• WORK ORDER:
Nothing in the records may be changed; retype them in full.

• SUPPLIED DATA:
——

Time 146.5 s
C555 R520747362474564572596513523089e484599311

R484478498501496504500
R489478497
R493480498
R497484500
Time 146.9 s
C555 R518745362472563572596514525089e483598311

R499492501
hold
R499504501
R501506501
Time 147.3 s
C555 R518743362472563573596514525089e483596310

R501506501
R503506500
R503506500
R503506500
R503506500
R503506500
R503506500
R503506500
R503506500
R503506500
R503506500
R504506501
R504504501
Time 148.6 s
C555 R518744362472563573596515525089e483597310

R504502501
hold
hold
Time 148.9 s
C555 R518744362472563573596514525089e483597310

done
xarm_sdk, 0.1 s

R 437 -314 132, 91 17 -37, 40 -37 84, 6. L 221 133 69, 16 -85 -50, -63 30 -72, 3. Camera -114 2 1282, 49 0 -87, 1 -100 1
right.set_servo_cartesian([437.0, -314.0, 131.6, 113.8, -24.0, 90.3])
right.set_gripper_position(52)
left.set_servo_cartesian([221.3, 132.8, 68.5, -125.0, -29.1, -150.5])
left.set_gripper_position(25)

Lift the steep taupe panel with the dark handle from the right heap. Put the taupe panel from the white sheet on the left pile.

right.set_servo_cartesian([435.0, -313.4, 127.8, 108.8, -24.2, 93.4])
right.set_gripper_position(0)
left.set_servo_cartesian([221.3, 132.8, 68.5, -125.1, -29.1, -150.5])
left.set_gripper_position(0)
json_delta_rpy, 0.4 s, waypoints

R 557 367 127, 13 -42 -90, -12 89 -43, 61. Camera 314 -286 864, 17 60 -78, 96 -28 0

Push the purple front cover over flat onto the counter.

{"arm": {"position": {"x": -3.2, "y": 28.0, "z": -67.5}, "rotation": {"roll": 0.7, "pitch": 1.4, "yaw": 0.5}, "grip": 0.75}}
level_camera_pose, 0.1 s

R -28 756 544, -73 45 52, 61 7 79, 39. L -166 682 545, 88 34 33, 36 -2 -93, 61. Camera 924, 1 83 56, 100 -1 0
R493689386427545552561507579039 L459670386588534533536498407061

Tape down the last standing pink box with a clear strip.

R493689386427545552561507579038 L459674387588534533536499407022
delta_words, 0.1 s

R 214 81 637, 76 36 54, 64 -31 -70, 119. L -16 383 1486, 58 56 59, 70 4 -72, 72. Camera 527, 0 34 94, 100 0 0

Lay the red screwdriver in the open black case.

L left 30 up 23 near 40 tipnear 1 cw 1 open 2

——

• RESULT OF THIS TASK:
Time 146.5 s
C555 R520747362474564572596513523089e484599311

R484478498501496504500
R489478497
R493480498
R497484500
Time 146.9 s
C555 R518745362472563572596514525089e483598311

R499492501
hold
R499504501
R501506501
Time 147.3 s
C555 R518743362472563573596514525089e483596310

R501506501
R503506500
R503506500
R503506500
R503506500
R503506500
R503506500
R503506500
R503506500
R503506500
R503506500
R504506501
R504504501
Time 148.6 s
C555 R518744362472563573596515525089e483597310

R504502501
hold
hold
Time 148.9 s
C555 R518744362472563573596514525089e483597310

done
xarm_sdk, 0.1 s

R 437 -314 132, 91 17 -37, 40 -37 84, 6. L 221 133 69, 16 -85 -50, -63 30 -72, 3. Camera -114 2 1282, 49 0 -87, 1 -100 1
right.set_servo_cartesian([437.0, -314.0, 131.6, 113.8, -24.0, 90.3])
right.set_gripper_position(52)
left.set_servo_cartesian([221.3, 132.8, 68.5, -125.0, -29.1, -150.5])
left.set_gripper_position(25)

Lift the steep taupe panel with the dark handle from the right heap. Put the taupe panel from the white sheet on the left pile.

right.set_servo_cartesian([435.0, -313.4, 127.8, 108.8, -24.2, 93.4])
right.set_gripper_position(0)
left.set_servo_cartesian([221.3, 132.8, 68.5, -125.1, -29.1, -150.5])
left.set_gripper_position(0)
json_delta_rpy, 0.4 s, waypoints

R 557 367 127, 13 -42 -90, -12 89 -43, 61. Camera 314 -286 864, 17 60 -78, 96 -28 0

Push the purple front cover over flat onto the counter.

{"arm": {"position": {"x": -3.2, "y": 28.0, "z": -67.5}, "rotation": {"roll": 0.7, "pitch": 1.4, "yaw": 0.5}, "grip": 0.75}}
level_camera_pose, 0.1 s

R -28 756 544, -73 45 52, 61 7 79, 39. L -166 682 545, 88 34 33, 36 -2 -93, 61. Camera 924, 1 83 56, 100 -1 0
R493689386427545552561507579039 L459670386588534533536498407061

Tape down the last standing pink box with a clear strip.

R493689386427545552561507579038 L459674387588534533536499407022
delta_words, 0.1 s

R 214 81 637, 76 36 54, 64 -31 -70, 119. L -16 383 1486, 58 56 59, 70 4 -72, 72. Camera 527, 0 34 94, 100 0 0

Lay the red screwdriver in the open black case.

L left 30 up 23 near 40 tipnear 1 cw 1 open 2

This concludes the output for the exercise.